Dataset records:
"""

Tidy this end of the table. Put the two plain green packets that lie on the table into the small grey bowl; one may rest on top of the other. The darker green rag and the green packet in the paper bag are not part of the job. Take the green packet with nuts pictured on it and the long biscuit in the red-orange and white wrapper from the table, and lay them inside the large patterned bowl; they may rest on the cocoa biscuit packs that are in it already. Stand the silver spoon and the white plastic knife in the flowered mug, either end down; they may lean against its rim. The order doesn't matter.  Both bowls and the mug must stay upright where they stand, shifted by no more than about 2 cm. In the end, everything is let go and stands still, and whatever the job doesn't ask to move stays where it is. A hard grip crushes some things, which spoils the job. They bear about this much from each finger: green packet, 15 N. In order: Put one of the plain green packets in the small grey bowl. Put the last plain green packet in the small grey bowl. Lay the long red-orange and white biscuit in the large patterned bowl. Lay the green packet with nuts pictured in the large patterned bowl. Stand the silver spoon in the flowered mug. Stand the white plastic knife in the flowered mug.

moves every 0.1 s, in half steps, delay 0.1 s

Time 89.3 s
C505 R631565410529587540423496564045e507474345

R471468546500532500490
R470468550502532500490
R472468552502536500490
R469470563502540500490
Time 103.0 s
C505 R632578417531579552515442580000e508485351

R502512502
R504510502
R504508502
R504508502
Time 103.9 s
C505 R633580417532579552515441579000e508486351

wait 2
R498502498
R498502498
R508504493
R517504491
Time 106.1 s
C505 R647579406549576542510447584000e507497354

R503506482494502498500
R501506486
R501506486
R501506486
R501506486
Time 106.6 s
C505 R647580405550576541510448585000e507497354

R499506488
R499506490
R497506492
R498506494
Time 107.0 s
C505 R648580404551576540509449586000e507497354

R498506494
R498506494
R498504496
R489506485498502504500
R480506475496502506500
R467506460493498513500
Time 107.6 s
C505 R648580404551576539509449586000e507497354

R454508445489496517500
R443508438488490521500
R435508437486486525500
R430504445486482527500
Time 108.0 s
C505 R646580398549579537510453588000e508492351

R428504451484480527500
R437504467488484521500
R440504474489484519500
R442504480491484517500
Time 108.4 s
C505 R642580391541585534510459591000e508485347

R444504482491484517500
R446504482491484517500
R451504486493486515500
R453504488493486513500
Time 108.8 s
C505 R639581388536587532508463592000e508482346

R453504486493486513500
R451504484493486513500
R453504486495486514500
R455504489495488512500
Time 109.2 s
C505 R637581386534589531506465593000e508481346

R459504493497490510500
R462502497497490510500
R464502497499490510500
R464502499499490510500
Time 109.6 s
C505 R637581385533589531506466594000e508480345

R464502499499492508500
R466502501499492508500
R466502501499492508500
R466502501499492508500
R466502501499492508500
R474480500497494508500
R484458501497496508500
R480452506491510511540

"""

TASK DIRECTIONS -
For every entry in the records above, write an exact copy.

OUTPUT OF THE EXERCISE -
Tidy this end of the table. Put the two plain green packets that lie on the table into the small grey bowl; one may rest on top of the other. The darker green rag and the green packet in the paper bag are not part of the job. Take the green packet with nuts pictured on it and the long biscuit in the red-orange and white wrapper from the table, and lay them inside the large patterned bowl; they may rest on the cocoa biscuit packs that are in it already. Stand the silver spoon and the white plastic knife in the flowered mug, either end down; they may lean against its rim. The order doesn't matter.  Both bowls and the mug must stay upright where they stand, shifted by no more than about 2 cm. In the end, everything is let go and stands still, and whatever the job doesn't ask to move stays where it is. A hard grip crushes some things, which spoils the job. They bear about this much from each finger: green packet, 15 N. In order: Put one of the plain green packets in the small grey bowl. Put the last plain green packet in the small grey bowl. Lay the long red-orange and white biscuit in the large patterned bowl. Lay the green packet with nuts pictured in the large patterned bowl. Stand the silver spoon in the flowered mug. Stand the white plastic knife in the flowered mug.

moves every 0.1 s, in half steps, delay 0.1 s

Time 89.3 s
C505 R631565410529587540423496564045e507474345

R471468546500532500490
R470468550502532500490
R472468552502536500490
R469470563502540500490
Time 103.0 s
C505 R632578417531579552515442580000e508485351

R502512502
R504510502
R504508502
R504508502
Time 103.9 s
C505 R633580417532579552515441579000e508486351

wait 2
R498502498
R498502498
R508504493
R517504491
Time 106.1 s
C505 R647579406549576542510447584000e507497354

R503506482494502498500
R501506486
R501506486
R501506486
R501506486
Time 106.6 s
C505 R647580405550576541510448585000e507497354

R499506488
R499506490
R497506492
R498506494
Time 107.0 s
C505 R648580404551576540509449586000e507497354

R498506494
R498506494
R498504496
R489506485498502504500
R480506475496502506500
R467506460493498513500
Time 107.6 s
C505 R648580404551576539509449586000e507497354

R454508445489496517500
R443508438488490521500
R435508437486486525500
R430504445486482527500
Time 108.0 s
C505 R646580398549579537510453588000e508492351

R428504451484480527500
R437504467488484521500
R440504474489484519500
R442504480491484517500
Time 108.4 s
C505 R642580391541585534510459591000e508485347

R444504482491484517500
R446504482491484517500
R451504486493486515500
R453504488493486513500
Time 108.8 s
C505 R639581388536587532508463592000e508482346

R453504486493486513500
R451504484493486513500
R453504486495486514500
R455504489495488512500
Time 109.2 s
C505 R637581386534589531506465593000e508481346

R459504493497490510500
R462502497497490510500
R464502497499490510500
R464502499499490510500
Time 109.6 s
C505 R637581385533589531506466594000e508480345

R464502499499492508500
R466502501499492508500
R466502501499492508500
R466502501499492508500
R466502501499492508500
R474480500497494508500
R484458501497496508500
R480452506491510511540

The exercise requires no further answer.